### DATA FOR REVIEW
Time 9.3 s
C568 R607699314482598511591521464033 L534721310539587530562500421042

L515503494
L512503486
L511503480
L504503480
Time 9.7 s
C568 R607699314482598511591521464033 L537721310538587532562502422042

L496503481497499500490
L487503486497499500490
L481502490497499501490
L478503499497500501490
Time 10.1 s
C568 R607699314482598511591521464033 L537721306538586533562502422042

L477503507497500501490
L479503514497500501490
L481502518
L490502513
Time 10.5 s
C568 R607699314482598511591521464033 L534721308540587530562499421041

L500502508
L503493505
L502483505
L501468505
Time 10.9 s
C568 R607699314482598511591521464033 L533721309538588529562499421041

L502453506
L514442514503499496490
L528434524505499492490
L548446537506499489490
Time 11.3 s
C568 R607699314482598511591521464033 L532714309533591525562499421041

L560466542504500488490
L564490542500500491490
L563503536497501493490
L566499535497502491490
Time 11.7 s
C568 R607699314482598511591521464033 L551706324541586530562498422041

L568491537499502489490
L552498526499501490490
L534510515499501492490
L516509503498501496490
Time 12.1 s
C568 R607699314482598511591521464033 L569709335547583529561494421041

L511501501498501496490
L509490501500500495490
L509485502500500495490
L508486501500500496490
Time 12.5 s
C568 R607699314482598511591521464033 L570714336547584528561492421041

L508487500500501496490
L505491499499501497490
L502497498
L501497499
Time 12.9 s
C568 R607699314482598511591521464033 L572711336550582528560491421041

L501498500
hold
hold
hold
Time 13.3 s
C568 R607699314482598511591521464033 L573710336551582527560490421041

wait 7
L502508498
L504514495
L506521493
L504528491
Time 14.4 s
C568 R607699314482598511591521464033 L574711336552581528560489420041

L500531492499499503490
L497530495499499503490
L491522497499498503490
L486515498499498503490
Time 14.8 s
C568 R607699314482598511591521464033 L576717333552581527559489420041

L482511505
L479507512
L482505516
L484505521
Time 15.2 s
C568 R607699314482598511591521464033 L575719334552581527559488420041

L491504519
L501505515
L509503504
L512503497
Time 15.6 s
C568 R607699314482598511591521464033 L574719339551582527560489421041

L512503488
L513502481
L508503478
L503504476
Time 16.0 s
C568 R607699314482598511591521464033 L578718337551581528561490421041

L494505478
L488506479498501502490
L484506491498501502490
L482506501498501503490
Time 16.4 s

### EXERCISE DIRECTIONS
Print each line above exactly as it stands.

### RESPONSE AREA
Time 9.3 s
C568 R607699314482598511591521464033 L534721310539587530562500421042

L515503494
L512503486
L511503480
L504503480
Time 9.7 s
C568 R607699314482598511591521464033 L537721310538587532562502422042

L496503481497499500490
L487503486497499500490
L481502490497499501490
L478503499497500501490
Time 10.1 s
C568 R607699314482598511591521464033 L537721306538586533562502422042

L477503507497500501490
L479503514497500501490
L481502518
L490502513
Time 10.5 s
C568 R607699314482598511591521464033 L534721308540587530562499421041

L500502508
L503493505
L502483505
L501468505
Time 10.9 s
C568 R607699314482598511591521464033 L533721309538588529562499421041

L502453506
L514442514503499496490
L528434524505499492490
L548446537506499489490
Time 11.3 s
C568 R607699314482598511591521464033 L532714309533591525562499421041

L560466542504500488490
L564490542500500491490
L563503536497501493490
L566499535497502491490
Time 11.7 s
C568 R607699314482598511591521464033 L551706324541586530562498422041

L568491537499502489490
L552498526499501490490
L534510515499501492490
L516509503498501496490
Time 12.1 s
C568 R607699314482598511591521464033 L569709335547583529561494421041

L511501501498501496490
L509490501500500495490
L509485502500500495490
L508486501500500496490
Time 12.5 s
C568 R607699314482598511591521464033 L570714336547584528561492421041

L508487500500501496490
L505491499499501497490
L502497498
L501497499
Time 12.9 s
C568 R607699314482598511591521464033 L572711336550582528560491421041

L501498500
hold
hold
hold
Time 13.3 s
C568 R607699314482598511591521464033 L573710336551582527560490421041

wait 7
L502508498
L504514495
L506521493
L504528491
Time 14.4 s
C568 R607699314482598511591521464033 L574711336552581528560489420041

L500531492499499503490
L497530495499499503490
L491522497499498503490
L486515498499498503490
Time 14.8 s
C568 R607699314482598511591521464033 L576717333552581527559489420041

L482511505
L479507512
L482505516
L484505521
Time 15.2 s
C568 R607699314482598511591521464033 L575719334552581527559488420041

L491504519
L501505515
L509503504
L512503497
Time 15.6 s
C568 R607699314482598511591521464033 L574719339551582527560489421041

L512503488
L513502481
L508503478
L503504476
Time 16.0 s
C568 R607699314482598511591521464033 L578718337551581528561490421041

L494505478
L488506479498501502490
L484506491498501502490
L482506501498501503490
Time 16.4 s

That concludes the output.